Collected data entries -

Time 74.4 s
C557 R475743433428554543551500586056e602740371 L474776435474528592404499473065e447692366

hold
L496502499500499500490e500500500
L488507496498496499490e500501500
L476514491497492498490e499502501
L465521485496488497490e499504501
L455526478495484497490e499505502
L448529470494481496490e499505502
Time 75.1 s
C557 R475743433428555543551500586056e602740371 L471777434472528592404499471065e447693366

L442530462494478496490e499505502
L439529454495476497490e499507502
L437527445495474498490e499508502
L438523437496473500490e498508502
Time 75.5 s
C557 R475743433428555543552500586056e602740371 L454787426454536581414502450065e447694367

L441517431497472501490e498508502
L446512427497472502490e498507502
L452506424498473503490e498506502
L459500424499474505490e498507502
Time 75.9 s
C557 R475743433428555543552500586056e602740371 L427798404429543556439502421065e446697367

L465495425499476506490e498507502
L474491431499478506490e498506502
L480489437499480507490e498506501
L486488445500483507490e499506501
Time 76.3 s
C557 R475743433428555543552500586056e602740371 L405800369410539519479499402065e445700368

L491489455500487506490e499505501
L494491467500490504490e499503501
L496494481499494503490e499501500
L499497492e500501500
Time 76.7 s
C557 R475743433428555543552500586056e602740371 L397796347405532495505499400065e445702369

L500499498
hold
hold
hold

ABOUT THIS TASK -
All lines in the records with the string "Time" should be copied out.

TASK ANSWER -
Time 74.4 s
Time 75.1 s
Time 75.5 s
Time 75.9 s
Time 76.3 s
Time 76.7 s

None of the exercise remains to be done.